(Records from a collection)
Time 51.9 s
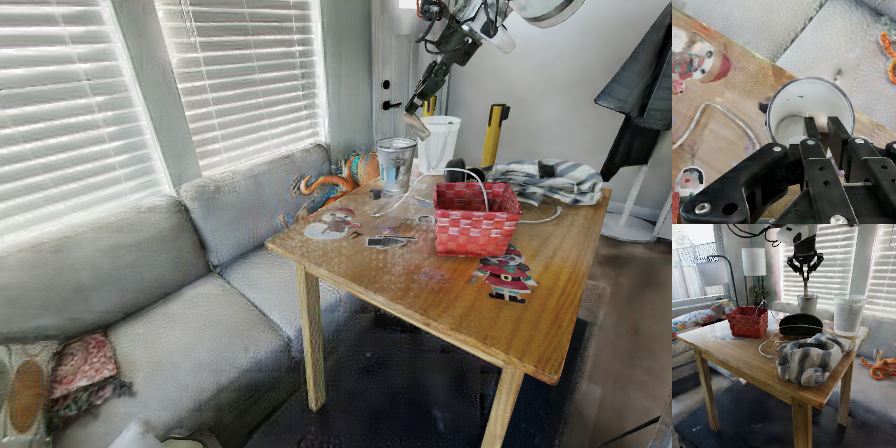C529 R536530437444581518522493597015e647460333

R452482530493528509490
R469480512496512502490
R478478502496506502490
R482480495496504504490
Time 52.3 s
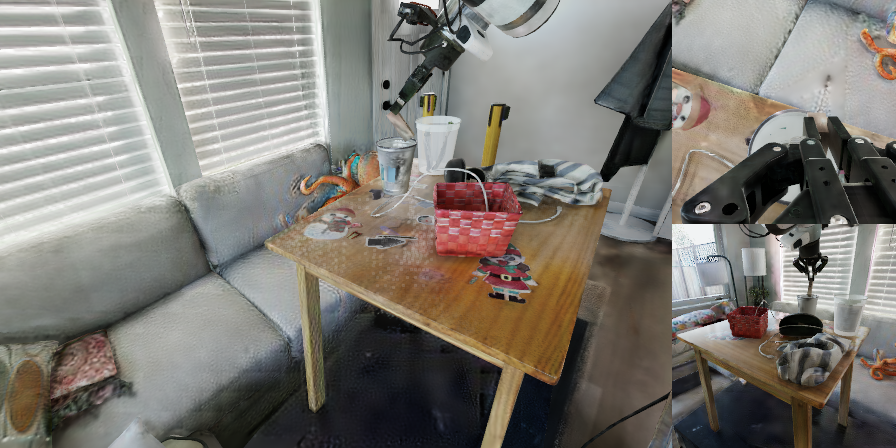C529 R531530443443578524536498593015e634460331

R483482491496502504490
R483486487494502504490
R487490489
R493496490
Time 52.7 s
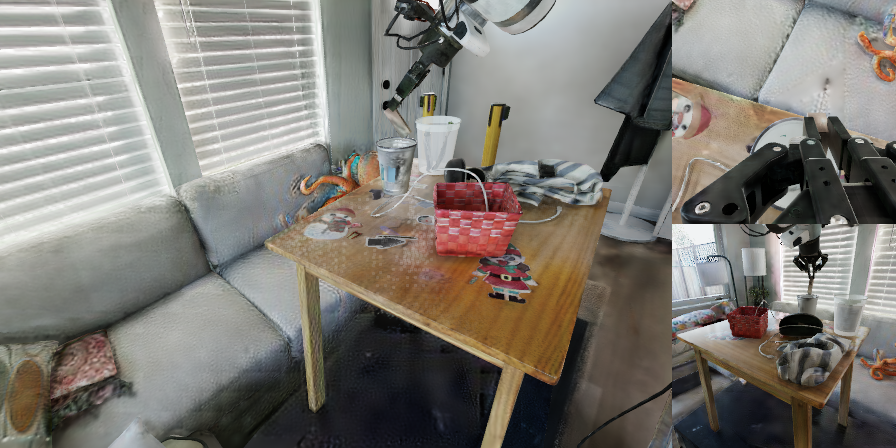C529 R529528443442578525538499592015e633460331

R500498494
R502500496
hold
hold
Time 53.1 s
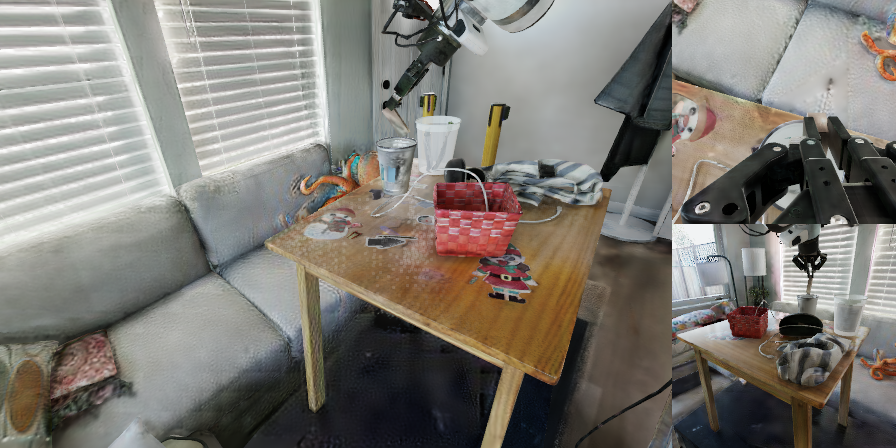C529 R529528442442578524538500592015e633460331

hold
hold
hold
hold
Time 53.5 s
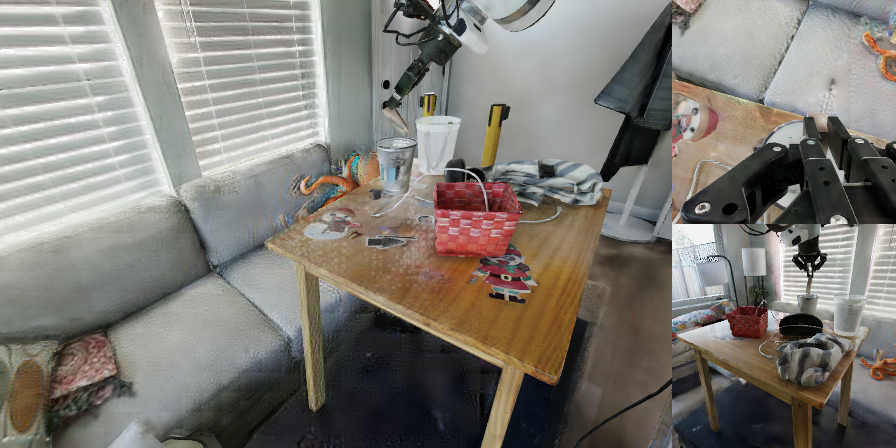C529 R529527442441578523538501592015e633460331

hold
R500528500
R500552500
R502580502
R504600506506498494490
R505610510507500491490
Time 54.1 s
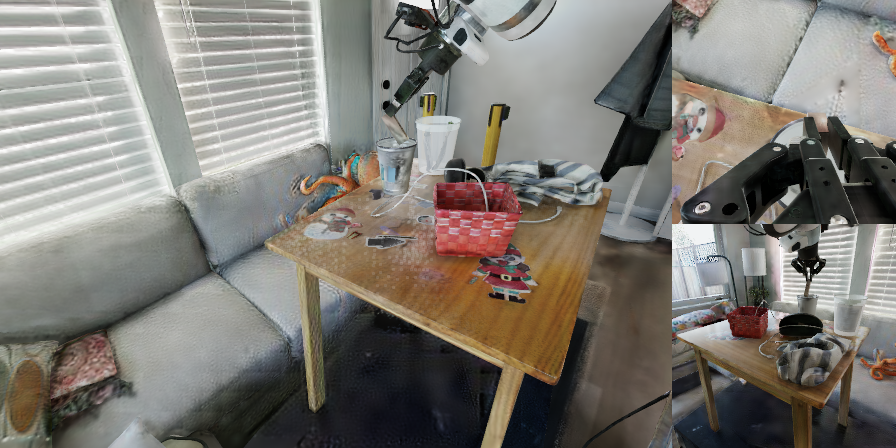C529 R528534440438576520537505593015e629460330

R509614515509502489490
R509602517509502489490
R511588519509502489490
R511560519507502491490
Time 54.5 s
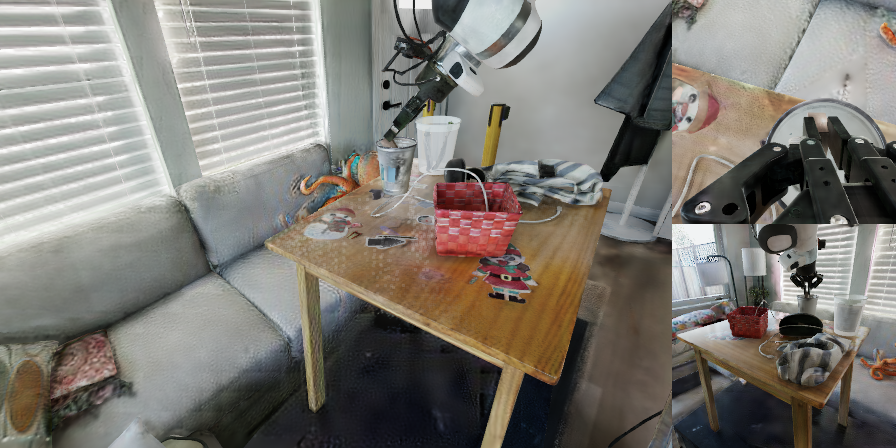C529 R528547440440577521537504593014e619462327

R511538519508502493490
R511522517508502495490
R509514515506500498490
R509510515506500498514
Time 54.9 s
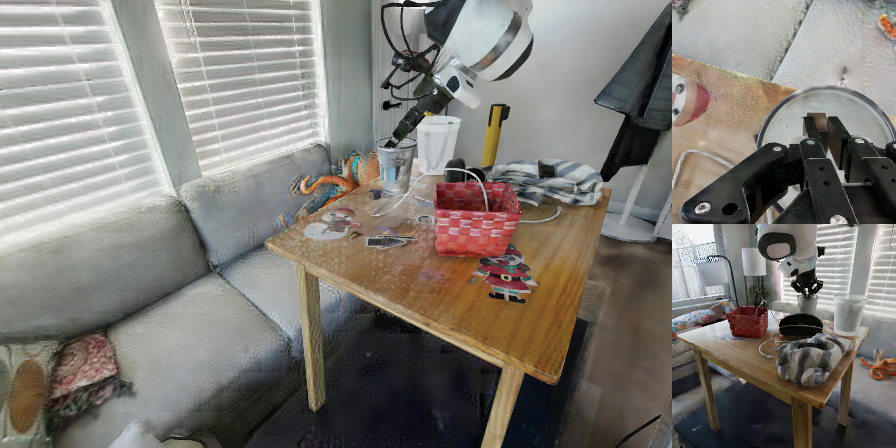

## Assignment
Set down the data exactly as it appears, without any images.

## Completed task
Time 51.9 s
C529 R536530437444581518522493597015e647460333

R452482530493528509490
R469480512496512502490
R478478502496506502490
R482480495496504504490
Time 52.3 s
C529 R531530443443578524536498593015e634460331

R483482491496502504490
R483486487494502504490
R487490489
R493496490
Time 52.7 s
C529 R529528443442578525538499592015e633460331

R500498494
R502500496
hold
hold
Time 53.1 s
C529 R529528442442578524538500592015e633460331

hold
hold
hold
hold
Time 53.5 s
C529 R529527442441578523538501592015e633460331

hold
R500528500
R500552500
R502580502
R504600506506498494490
R505610510507500491490
Time 54.1 s
C529 R528534440438576520537505593015e629460330

R509614515509502489490
R509602517509502489490
R511588519509502489490
R511560519507502491490
Time 54.5 s
C529 R528547440440577521537504593014e619462327

R511538519508502493490
R511522517508502495490
R509514515506500498490
R509510515506500498514
Time 54.9 s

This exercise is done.